Alarm bells clanged in my head. Through the disorientation of losing the Break and having my brain rattled by Cole, random dots finally began connecting. The orange blocking crystal. All the things he knew about us. The person helping Tovin run the mad scientist lab and control the goblin/Halfie forces. The timing of everything this past week. Jock Halfie’s admission that someone besides Tovin had employed him and his pals.
“I think someone’s put the puzzle together,” Cole said. I thought he was looking at me, but all I could do was gape at Wyatt. Wyatt just stared back, not understanding what must have been the strangest expression he’d ever seen on my face. “Go ahead and tell him, Evangeline. You know you want to tell him.”
I did. Instead, I rounded on Cole, my hatred growing. Understanding and sympathy for him had just died a quick death, and I let my disgust and rage boil over. Only the pistol, pressed to the center of my forehead, stopped me from jumping Cole. The cold metal held me there but did little to quell my fury.
“What the fuck did Tovin offer you, Cole?
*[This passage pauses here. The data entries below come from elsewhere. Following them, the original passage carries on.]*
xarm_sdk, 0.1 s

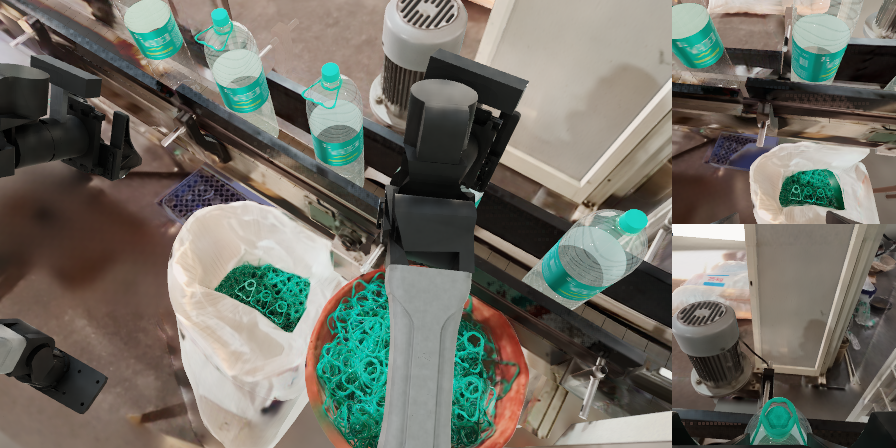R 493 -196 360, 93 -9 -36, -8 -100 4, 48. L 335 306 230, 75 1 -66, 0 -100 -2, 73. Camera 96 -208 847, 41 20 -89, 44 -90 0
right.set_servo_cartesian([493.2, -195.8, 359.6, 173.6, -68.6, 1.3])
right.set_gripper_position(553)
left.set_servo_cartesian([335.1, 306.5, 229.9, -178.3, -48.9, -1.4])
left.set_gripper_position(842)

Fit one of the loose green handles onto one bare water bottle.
What did he promise you to sell out your own kind?”
Behind me, Wyatt made a strangled sound, but I had eyes only for Cole.
“Protection for Rain’s people,” Cole replied, “and for all the Therians. That when Tovin brought the Tainted over and began his rule, they would be promised independence in exchange for noninterference.” His brown eyes simmered with anger. “It seemed the very least we could ask for after the destruction of Phineas’s Clan.”
He wanted to protect the Therians because he had loved one. I understood the rationalization; however, I’d never be able to excuse his methods. Helping Tovin made him a party to the deaths of my partners, of Rufus’s Hunters, of the six who’d died at Olsmill. It made him a party to my own murder. “So you save the Therians, and humans get what? Served up as the main course for a bunch of demons while the goblins and Halfies sit around and snack?”
“I was so angry I didn’t much care what happened to humanity. All I knew was that the Therians were protected, and Snow and I would have our revenge on Wyatt for what he took from us.”
“Us?” Wyatt asked.
I backed off, sure the gun had left a little circular dent in my forehead, and looked over my shoulder. Snow leered at Wyatt, as if sizing him up for a fire spit.
“Rain was my sister, you son of a bitch,” Snow said. “She was a gentle spirit who never had a cross word to say about anyone. She didn’t deserve what you did to her.”
“No, she didn’t,” Wyatt said. “I had a choice to make that night, and if I had to make it again, I’d do the same thing.”
“Choose a human over a so-called Dreg?”
Wyatt bristled. “No, I’d choose a friend over a stranger.”
The answer did nothing to placate Snow. In fact, it seemed to do the opposite. He wasn’t a large man, but his lineage hinted at the ferocity lurking beneath his sandy hair and fair skin.
“So now that Tovin’s dead and the Tainted aren’t coming?” I asked. “What’s the grand plan? Challenge the Triads without backup and hope you win?”
“Hardly,” Cole said. “Snow is far more suspicious than I am, especially of humans. After your supposed murder at Phineas’s hands, Snow had the foresight to take a picture of you before he tossed you in that Dumpster.”